The main goal of this change is to make healing less resource intensive by continously doing healing checks instead of doing it at fixed 30 day intervals at "full" speed.
Furthermore we would like heal checks to be more resumable, so an aborted heal check on a server restart doesn't mean the healing has to start all over again or be postponed 30 days.
Also we would like to utilize the crawling functionality to avoid having to do resource intensive bucket listing of content when scanning.
Healing checks should be made at a reduced rate compared to usage scans. We target that objects are heal scanned 1 in every 1024 cycles.
This means that if average scan cycle time is one hour every object is checked once every 40 days.
This would mean that some size checks would also do a heal check. Heals should have a blocking way to do the check, so it is possible to adjust crawl speed if slow.
Heal checks of course needs to access all shards, so it would be a significant load.
Since we how record the full path of elements up to 2 levels deep we now have the ability to precisely identify what has been removed since the last run on the 2 first object prefix levels.

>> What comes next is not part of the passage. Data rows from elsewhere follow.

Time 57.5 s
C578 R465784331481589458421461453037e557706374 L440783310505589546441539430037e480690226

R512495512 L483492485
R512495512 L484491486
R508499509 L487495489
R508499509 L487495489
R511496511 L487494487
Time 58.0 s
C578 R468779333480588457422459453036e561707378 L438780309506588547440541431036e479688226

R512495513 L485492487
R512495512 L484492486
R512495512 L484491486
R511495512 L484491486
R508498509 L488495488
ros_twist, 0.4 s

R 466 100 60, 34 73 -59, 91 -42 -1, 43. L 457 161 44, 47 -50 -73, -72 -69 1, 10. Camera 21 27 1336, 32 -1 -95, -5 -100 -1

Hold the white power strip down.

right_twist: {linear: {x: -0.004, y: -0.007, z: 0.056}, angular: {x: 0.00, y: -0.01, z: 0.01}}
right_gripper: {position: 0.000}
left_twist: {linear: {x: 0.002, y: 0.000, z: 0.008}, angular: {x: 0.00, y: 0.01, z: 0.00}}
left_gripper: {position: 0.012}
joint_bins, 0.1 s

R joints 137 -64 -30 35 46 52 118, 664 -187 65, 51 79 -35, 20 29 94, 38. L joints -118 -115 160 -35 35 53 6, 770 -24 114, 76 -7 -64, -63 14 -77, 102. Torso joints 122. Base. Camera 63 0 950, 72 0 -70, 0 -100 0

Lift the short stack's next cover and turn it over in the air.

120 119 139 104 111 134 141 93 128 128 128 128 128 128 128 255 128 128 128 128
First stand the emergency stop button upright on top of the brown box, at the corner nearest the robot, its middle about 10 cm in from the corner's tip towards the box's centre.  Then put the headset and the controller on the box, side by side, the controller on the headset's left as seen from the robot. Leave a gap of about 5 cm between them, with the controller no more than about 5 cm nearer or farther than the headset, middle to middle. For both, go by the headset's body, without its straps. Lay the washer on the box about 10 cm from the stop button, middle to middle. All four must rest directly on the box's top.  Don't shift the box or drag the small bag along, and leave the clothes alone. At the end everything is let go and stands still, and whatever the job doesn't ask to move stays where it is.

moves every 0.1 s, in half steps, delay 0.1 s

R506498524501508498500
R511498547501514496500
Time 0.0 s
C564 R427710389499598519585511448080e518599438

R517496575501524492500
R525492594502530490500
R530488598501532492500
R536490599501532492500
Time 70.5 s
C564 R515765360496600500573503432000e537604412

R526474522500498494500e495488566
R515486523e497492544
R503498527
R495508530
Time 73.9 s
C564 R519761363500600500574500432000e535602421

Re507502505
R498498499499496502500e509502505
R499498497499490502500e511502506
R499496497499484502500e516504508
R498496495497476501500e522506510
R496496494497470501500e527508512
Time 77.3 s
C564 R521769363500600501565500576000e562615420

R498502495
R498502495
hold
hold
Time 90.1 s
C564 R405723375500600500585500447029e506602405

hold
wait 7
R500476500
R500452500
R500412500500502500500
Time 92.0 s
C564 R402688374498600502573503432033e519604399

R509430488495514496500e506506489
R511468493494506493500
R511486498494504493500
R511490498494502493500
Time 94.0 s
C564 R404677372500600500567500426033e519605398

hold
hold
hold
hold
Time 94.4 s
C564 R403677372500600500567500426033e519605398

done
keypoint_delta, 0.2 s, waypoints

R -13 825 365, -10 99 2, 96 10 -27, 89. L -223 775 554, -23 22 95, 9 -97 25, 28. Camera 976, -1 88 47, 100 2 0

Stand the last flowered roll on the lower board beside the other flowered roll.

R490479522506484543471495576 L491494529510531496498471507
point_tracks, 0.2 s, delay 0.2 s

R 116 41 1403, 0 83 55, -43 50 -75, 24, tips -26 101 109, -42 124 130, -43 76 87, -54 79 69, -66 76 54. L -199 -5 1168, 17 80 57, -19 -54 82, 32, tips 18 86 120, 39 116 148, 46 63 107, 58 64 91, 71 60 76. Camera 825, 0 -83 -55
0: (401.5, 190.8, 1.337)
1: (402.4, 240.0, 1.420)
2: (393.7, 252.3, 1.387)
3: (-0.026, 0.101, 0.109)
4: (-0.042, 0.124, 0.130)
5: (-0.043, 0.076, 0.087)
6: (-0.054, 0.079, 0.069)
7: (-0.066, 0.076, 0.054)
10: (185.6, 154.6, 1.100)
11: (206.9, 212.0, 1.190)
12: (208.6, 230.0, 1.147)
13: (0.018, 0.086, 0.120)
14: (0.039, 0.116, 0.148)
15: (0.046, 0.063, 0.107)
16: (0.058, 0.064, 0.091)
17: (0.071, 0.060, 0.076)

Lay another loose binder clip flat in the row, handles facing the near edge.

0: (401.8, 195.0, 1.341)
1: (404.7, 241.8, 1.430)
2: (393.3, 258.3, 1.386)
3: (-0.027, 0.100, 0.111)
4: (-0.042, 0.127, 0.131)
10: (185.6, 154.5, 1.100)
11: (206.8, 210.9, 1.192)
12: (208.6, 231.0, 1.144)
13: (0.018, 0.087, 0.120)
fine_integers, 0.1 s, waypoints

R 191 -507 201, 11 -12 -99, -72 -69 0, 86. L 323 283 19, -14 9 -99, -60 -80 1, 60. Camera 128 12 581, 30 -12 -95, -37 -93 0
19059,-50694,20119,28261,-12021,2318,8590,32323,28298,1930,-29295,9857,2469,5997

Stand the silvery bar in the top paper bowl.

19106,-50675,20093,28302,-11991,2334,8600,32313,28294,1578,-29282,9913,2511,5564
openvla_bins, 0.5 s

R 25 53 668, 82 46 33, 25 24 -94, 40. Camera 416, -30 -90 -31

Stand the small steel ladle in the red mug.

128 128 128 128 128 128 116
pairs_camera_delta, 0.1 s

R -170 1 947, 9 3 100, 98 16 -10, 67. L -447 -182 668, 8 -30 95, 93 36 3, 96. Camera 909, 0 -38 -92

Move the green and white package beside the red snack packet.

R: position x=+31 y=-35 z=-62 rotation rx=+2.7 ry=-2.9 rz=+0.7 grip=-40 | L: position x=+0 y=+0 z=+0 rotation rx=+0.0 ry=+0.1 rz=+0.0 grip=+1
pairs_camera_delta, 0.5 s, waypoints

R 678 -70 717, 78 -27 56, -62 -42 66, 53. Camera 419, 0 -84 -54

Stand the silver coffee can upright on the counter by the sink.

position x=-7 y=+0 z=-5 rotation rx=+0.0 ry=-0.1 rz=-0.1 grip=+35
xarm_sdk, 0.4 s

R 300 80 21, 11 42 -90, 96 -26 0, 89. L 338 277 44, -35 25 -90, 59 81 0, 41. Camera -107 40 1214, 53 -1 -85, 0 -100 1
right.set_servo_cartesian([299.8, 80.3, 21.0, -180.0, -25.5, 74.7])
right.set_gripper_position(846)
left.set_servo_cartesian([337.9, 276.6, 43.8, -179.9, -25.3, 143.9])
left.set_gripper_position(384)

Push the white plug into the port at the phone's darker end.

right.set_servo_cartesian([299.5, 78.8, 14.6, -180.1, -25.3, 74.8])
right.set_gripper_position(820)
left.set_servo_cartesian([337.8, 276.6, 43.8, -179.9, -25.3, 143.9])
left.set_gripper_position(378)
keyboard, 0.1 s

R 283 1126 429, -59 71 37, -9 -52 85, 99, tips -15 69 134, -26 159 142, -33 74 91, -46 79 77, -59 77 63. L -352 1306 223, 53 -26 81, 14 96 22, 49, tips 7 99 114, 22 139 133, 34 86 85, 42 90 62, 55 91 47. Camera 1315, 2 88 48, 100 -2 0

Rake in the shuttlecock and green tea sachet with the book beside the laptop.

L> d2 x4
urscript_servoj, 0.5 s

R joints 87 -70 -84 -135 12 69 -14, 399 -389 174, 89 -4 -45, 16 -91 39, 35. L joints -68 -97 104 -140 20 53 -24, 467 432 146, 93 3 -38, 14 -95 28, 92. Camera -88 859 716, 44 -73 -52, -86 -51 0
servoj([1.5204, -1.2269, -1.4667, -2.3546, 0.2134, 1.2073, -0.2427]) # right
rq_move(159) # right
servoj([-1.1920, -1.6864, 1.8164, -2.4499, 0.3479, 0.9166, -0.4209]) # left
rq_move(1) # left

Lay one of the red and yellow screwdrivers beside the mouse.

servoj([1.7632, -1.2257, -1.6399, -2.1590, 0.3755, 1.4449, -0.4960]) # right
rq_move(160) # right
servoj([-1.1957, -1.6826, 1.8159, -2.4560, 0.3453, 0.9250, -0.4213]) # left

This means that if we see files missing we check the set if the file has been removed. If not we will immediately do healing for this item.
Full disk healing should remain as it is. Meaning when we detect a new drive and kick off full disk healing we should not do additional heal checks.
Disks that we are currently healing should not be picked up for crawling, so we need to record that information so this can be avoided. This may be useful for other operations as well, so the disk is never picked for reading until healed.
This is the tricky part. We skip significant parts of the tree with bloom filters and we would like to keep that consistent.
For dirty paths we make a predictable determination on whether objects should be heal checked.
This means that objects on bucket+prefix level have a 1 in 1024 chance of being picked up for heal check, since these objects will always be scanned when path is dirty.
Objects at deeper levels will have a 1 in 64 chance of being picked up. Combined with the 1 in 16 chance of the folder being picked up this gives a 1 in 1024 chance that any given object is picked up for healing check.
For clean paths, there is now a 1 in 32 chance that a clean bucket will be picked up for heal check. Objects at bucket and 1 prefix levels have a 1 in 32 chance of being heal checked. This should still keep cycle times reasonable as non-selected objected are completely skipped.
For deeper directories there is also a 1 in 32 chance they will be selected, but all files within this subtree will be heal checked.
This allows to do less traversal and keep cycle times reasonable.
Overview of probabilities
Depth -> | Bucket | Prefix 1 | Prefix 2+ | |
---|---|---|---|---|
Folder crawl chance clean | 1/32 | 1/1 | 1/32 | Overrides bloom filter |
Folder crawl chance dirty | 1/1 | 1/1 | 1/16 | Existing probablilities |
Object heal chance clean | 1/32 | 1/32 | 1/1 | |
Object heal chance dirty | 1/1024 | 1/1024 | 1/64 | |
Combined chance | 1/1024 | 1/1024 | 1/1024 | Must be the same both dirty and clean and for objects at all levels |
The actual selection will not be random, but will be based on the hash of the path.
If a parent path is dirty, but the current isn't, it will be picked in in 1/32 and objects at that level will be picked with the same probablility.
Buckets/paths that change dirty/clean status between cycles will skew probabilities slightly for individual objects, but will overall remain the same.
Paths going in and out of the bloom filter will make it possible for heal checks to be further apart than 1024, but on average the time between heal checks should still remain the same.
No, it will be suboptimal @fwessels
First of all its IO should be dedicated to restoring data. Second of all object listing will be useless/unreliable from it anyway since it only has partial data. Even assuming read/write speed is the same, with this disk restoring at 100% IO, the average load on other disks will only be (n+1)/(2n) where n is the number of data shards in a set, so they will be less loaded than the disk that is restoring and presumably faster.
Writes are usually slower, in that case the load on other disks will be even less compared to the disk being restored.